There’s been a lot of hullabaloo in the media about bone broth lately. A quick internet search turned up a handful articles about bone broth published in just the last two months in such major publications as The Washington Post, The Huffington Post, UK’s The Guardian, and Business Insider. Brodo, which just opened in November in the East Village in New York, is offering a variety of bone broths by the trendy-looking coffee cup through its walk-up window. Bone broth has even become one of the most important components of the prescribed diet for the L.A. Lakers!
So what’s the big deal anyway? Is it the next food that will sit proudly next to açaí berries, coconut water, and chia seeds on the list of “must-have” nutritional superfoods?
I hesitate to recommend “superfoods” because I encourage a balanced approach to eating, taking nutrients from a diversity of seasonal whole foods to ensure the incorporation of a full spectrum of nutrients. We all know there isn’t one silver bullet to great health and longevity. But…bone broth is something that I would recommend to almost anyone without hesitation as one of the most beneficial additions to any diet.
As the bones are slowly simmered for hours, the collagen in the bones and other connective tissue melts into gelatin, which is very effective in the promotion of gut health. Since it’s rich in the amino acids, glucosamine, and chondroitin that make up collagen, it also promotes healthy skin and joints. It also contains a large proportion of the amino acid, glycine, which acts as inhibitory neurotransmitter to aid in sleep and relaxation.
Bones are the main storehouse for the minerals in the body, and the long cooking time for bone broth allows these important minerals, such as calcium, magnesium, to leach into the broth.

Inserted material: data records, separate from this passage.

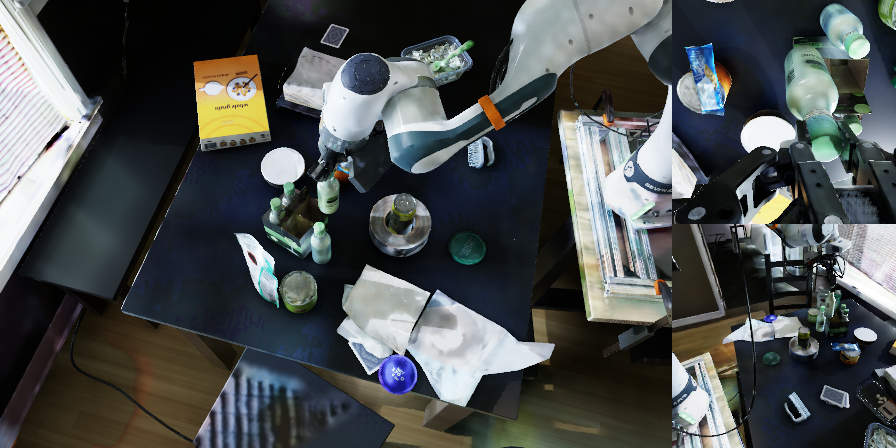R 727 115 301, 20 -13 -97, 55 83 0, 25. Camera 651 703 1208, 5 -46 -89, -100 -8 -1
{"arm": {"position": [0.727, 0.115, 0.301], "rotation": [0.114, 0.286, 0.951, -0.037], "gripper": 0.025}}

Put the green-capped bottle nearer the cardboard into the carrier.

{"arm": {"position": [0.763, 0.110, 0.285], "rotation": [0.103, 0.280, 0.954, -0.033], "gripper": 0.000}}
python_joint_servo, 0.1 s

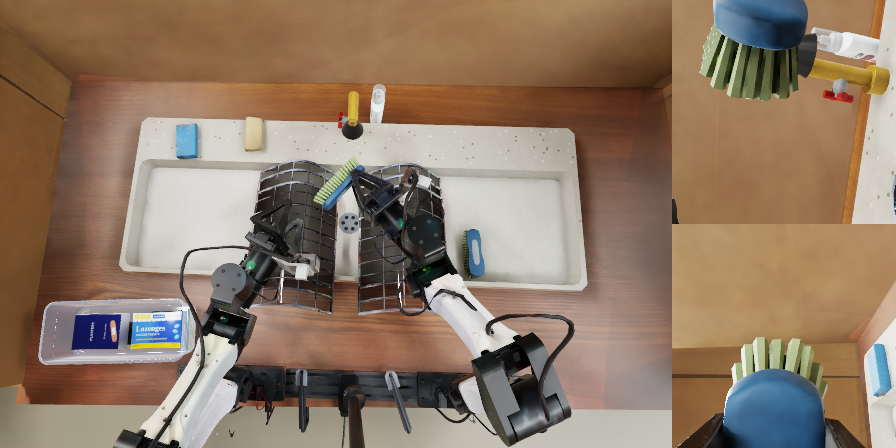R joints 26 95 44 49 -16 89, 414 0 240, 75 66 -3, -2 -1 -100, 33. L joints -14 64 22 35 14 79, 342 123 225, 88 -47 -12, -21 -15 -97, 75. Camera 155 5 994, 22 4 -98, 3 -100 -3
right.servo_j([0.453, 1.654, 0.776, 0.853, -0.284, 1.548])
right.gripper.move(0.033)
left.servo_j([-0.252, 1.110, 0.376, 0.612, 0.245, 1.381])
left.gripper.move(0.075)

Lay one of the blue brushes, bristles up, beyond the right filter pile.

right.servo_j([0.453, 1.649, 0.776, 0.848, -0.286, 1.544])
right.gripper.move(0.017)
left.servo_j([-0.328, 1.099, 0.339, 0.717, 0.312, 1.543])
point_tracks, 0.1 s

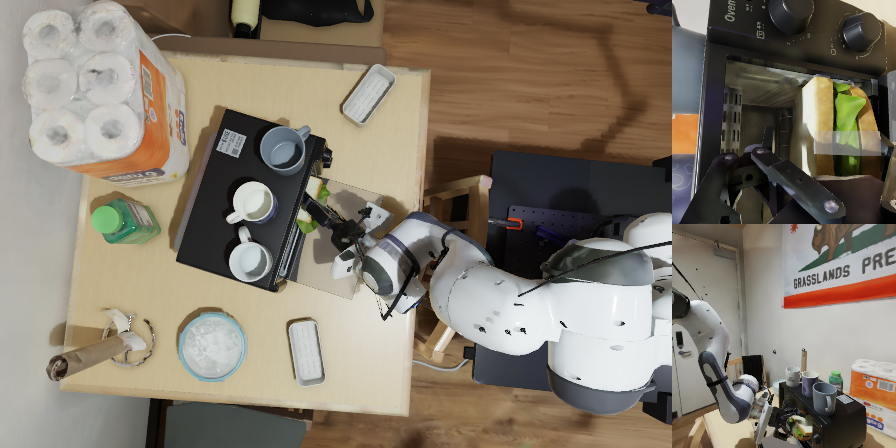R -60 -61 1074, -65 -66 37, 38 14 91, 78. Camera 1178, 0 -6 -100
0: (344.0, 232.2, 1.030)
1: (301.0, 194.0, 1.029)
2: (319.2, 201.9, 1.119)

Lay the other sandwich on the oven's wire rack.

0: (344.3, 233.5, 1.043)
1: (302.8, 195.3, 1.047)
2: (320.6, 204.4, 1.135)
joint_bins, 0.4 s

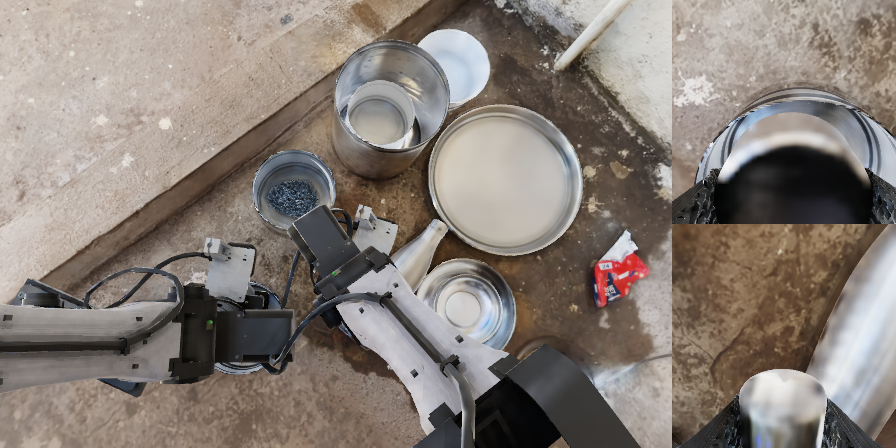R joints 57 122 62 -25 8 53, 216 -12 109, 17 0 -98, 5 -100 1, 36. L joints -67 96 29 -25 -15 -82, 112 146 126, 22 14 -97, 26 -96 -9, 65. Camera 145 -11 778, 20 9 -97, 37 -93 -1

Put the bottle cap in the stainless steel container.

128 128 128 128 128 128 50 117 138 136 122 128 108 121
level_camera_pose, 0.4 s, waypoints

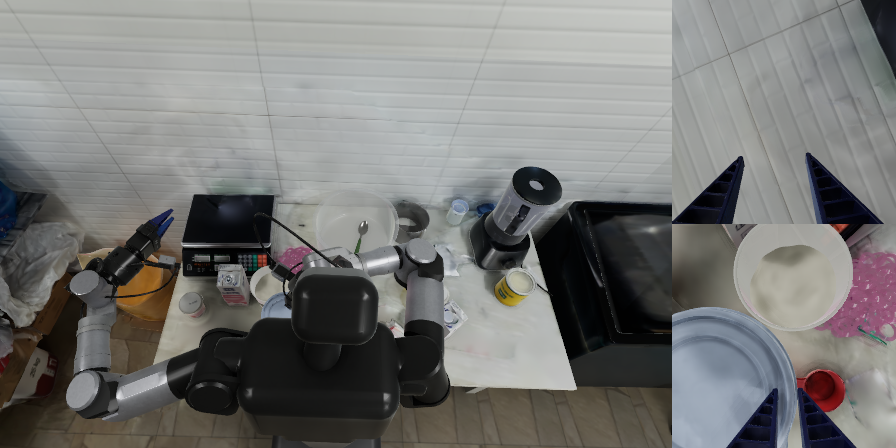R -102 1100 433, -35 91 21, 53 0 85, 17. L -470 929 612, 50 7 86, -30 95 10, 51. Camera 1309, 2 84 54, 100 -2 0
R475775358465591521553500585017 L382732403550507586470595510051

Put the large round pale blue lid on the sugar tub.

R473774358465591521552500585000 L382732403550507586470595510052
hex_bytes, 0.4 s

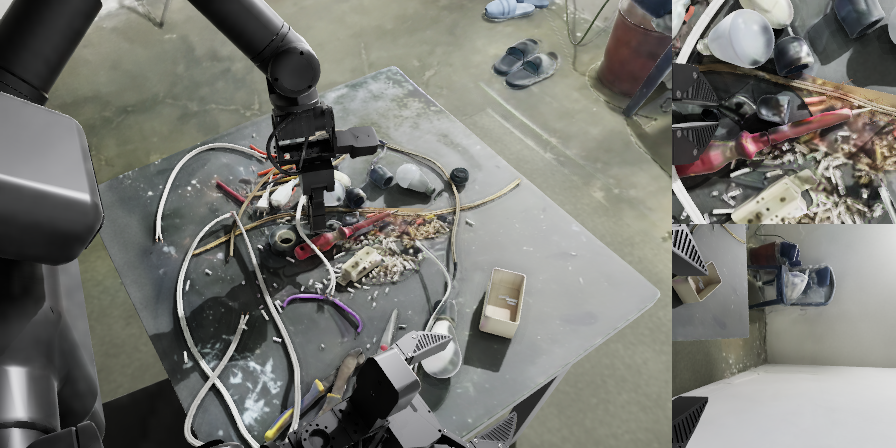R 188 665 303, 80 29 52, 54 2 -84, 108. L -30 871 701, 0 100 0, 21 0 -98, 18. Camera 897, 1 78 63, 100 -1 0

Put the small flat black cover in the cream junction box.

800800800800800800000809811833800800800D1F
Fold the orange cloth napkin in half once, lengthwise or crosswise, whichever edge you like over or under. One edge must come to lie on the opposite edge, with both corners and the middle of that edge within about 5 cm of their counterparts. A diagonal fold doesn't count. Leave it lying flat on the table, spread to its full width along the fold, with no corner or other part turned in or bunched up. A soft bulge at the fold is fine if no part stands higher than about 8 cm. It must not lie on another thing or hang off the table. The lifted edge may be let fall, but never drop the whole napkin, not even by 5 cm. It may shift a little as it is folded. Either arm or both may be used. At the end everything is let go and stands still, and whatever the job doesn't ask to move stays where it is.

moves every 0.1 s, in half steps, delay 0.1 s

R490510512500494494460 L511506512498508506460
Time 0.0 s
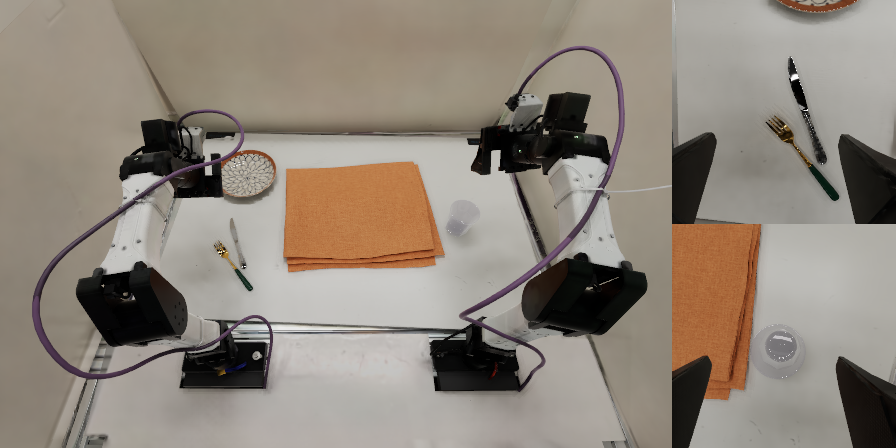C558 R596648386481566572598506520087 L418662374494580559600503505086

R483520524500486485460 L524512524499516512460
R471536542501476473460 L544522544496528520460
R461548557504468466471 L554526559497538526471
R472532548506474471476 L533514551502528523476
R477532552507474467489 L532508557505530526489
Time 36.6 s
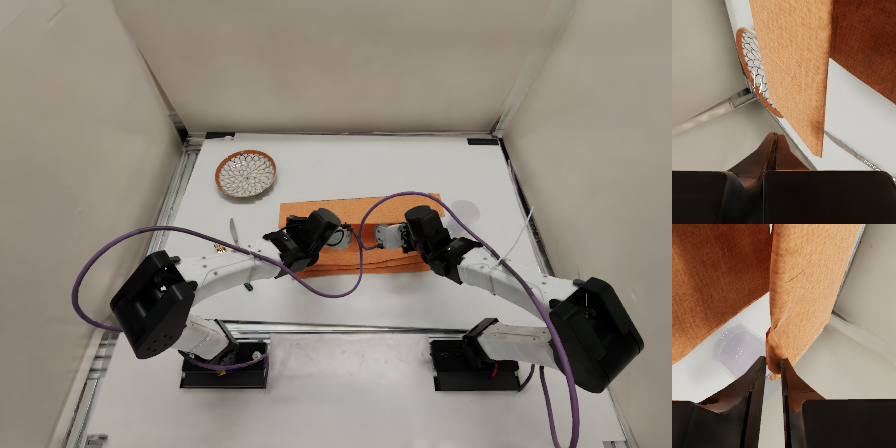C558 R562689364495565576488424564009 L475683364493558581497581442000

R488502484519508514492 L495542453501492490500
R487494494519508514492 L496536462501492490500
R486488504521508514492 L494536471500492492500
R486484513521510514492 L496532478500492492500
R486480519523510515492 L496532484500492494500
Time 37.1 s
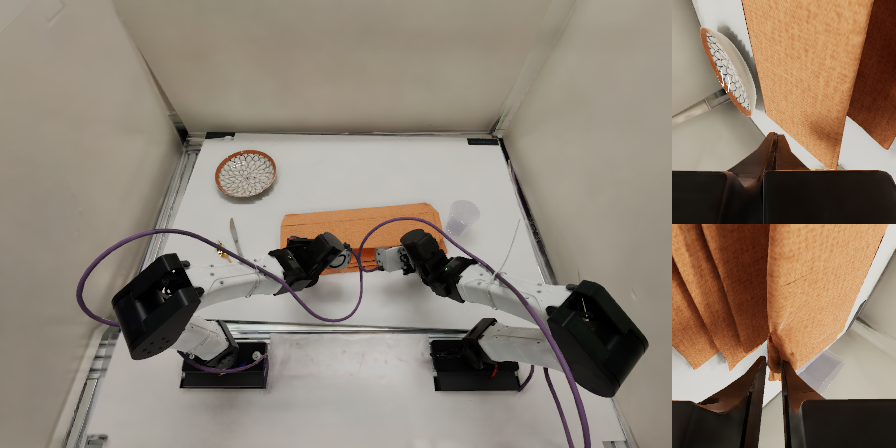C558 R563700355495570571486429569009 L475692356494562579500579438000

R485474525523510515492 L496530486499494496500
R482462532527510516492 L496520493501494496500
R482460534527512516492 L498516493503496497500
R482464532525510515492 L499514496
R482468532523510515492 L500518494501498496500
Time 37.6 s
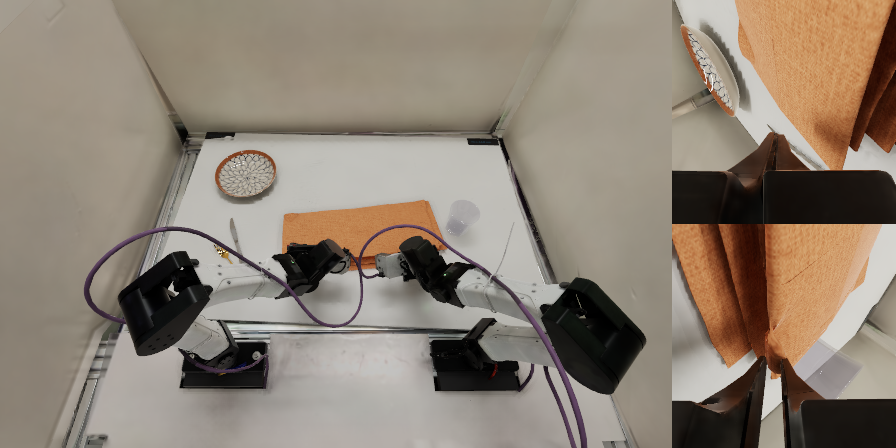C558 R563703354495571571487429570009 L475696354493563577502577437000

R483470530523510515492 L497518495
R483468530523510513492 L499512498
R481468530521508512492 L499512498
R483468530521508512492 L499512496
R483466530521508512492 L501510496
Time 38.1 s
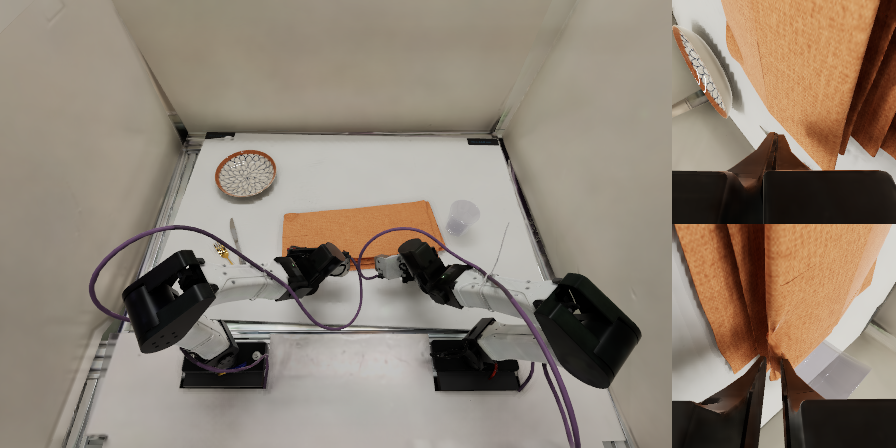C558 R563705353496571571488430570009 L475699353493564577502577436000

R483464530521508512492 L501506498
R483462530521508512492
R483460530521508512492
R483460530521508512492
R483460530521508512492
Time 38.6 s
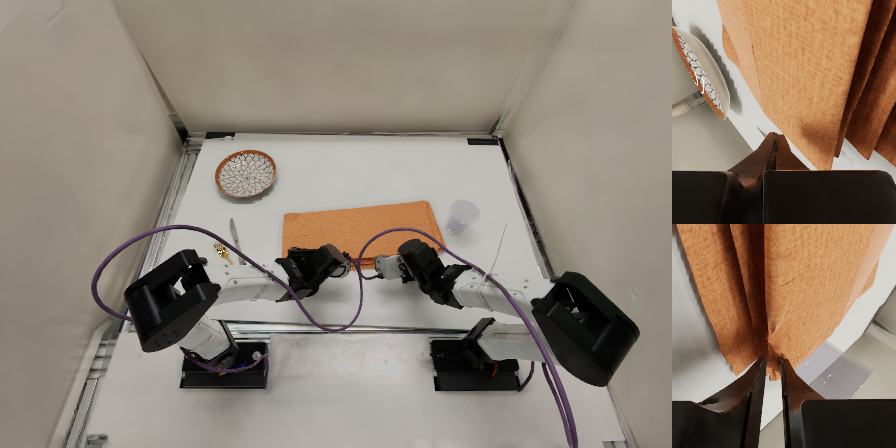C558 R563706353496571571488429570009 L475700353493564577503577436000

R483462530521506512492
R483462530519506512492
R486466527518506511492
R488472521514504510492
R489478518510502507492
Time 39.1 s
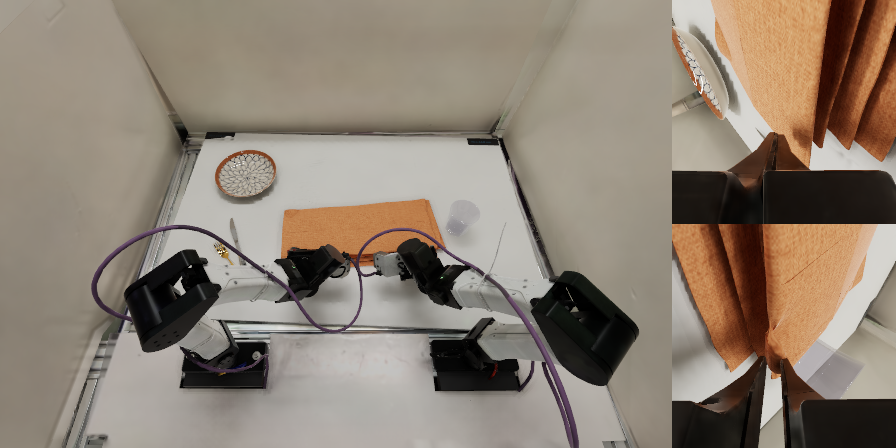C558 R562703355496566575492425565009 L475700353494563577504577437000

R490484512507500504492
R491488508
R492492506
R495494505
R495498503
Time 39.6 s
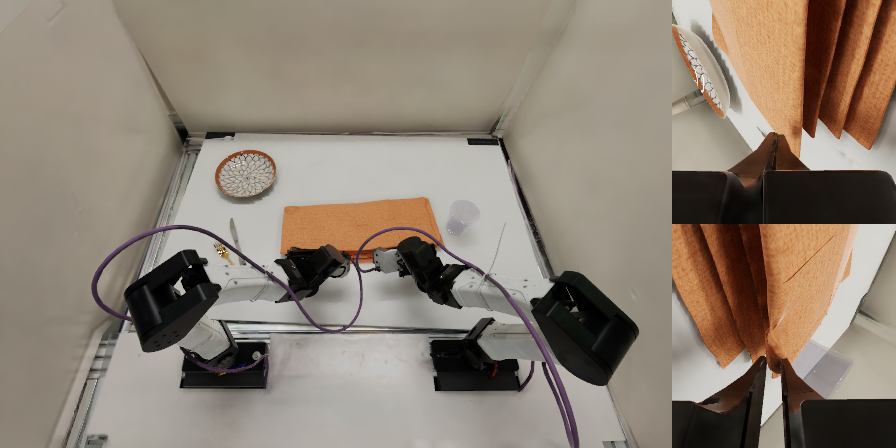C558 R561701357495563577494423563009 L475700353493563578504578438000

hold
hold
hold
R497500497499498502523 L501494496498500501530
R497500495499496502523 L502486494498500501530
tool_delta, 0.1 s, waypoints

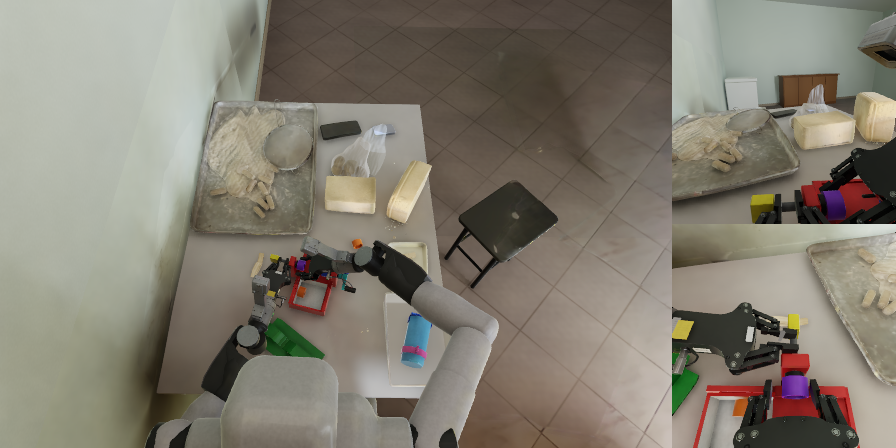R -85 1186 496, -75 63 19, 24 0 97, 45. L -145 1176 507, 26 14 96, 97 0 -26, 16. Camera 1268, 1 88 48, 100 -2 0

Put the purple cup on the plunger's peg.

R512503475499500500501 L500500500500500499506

People have been consuming bone broth since they started cooking and eating animals. In the vane of “nose to tail” eating, no parts of the animal went to waste, and broth was made from the “scraps” that were not eaten. These scraps included bones.Just some examples of bone broth in traditional cooking:
Vietnamese Pho: The foundation of this delicious beef noodle soup is a broth made from simmering oxtail, beef shanks, and necks with onions, ginger, cinnamon, star anise, clove, and cardamom for many hours.
Bouillabaisse: the heads, tails, and other trimmings from the fish are simmered to make the broth for this traditional Provençal fish stew.
Chinese Hot Pot: As most of the other components of the hot pot are raw or minimally prepared, the broth, made from chicken, beef, or pork parts is stewed for many hours to develop the rich flavors of this dish.
Matzo Ball Soup: Also known as “Jewish Penicillin,” chicken broth made from simmering chicken parts with onions, carrots, celery, and parsley is the supportive foil for the matzo balls.
Lauya: Pork knuckle bones and pig’s feet are simmered with vegetables for this country-style Filipino soup.
Chicken Foot Stew: A Jamaican stew in which chicken feet are simmered with garlic, herbs, and habañero peppers.
Tonkotsu Ramen: Pig trotters and bones are boiled for sometimes days to achieve the rich, flavorful broth for this Japanese noodle soup.
Gam Ja Tang: A Korean soup made from stewing the pork spine or ribs with vegetables, scallions, hot peppers, and sesame seeds.
And that's just the tip of the iceberg!
Used for their restorative properties, bone broths have been used in traditional Chinese medicine to boost immunity and treat imbalances that underlie illness.
Aside from the numerous salubrious benefits of bone broth, it’s also a boon to the culinary world. As you can see, a well-developed stock is of utmost importance to producing innumerable soups and stews as well as sauces. The gelatin in the stock contributes to the rich mouth-feel of a well-made sauce or gravy.
Want to learn more about bone broths, how to make them gelatinous, and how to incorporate them into delicious soups?
Sign up for the Soups, Stocks, & Bone Broths Cooking Class coming up on Saturday, January 31, 5-8 pm at Berkeley Kitchens. Hope to see you there!
Give it a try!
2-3 lbs beef, chicken, or pork bones or combination
1 large onion, cut into 1” pieces
2 carrots, cut into 1” pieces
2 celery stalks, cut into 1” pieces
1 bay leaf
any other vegetable scraps (e.g. parsley stems, leek greens, carrot tops)
2 T neutral-flavored vinegar (white, apple cider) or lemon juice
Add bones and vinegar to a stockpot, cover with cold water with 2 inches of headroom. Cover the pot, bring to a boil, and immediately reduce to a low simmer. Uncover and skim any foamy, grey scum that has surfaced. Add vegetables.
Let simmer for 6 to 24 hours, making sure there is enough water in the pot and adding more if necessary.
Pour the stock through a metal strainer into another pot or large bowl. For faster cooling, immediately divide into quart, pint, and/or half pint jars. Label and refrigerate or freeze for later use.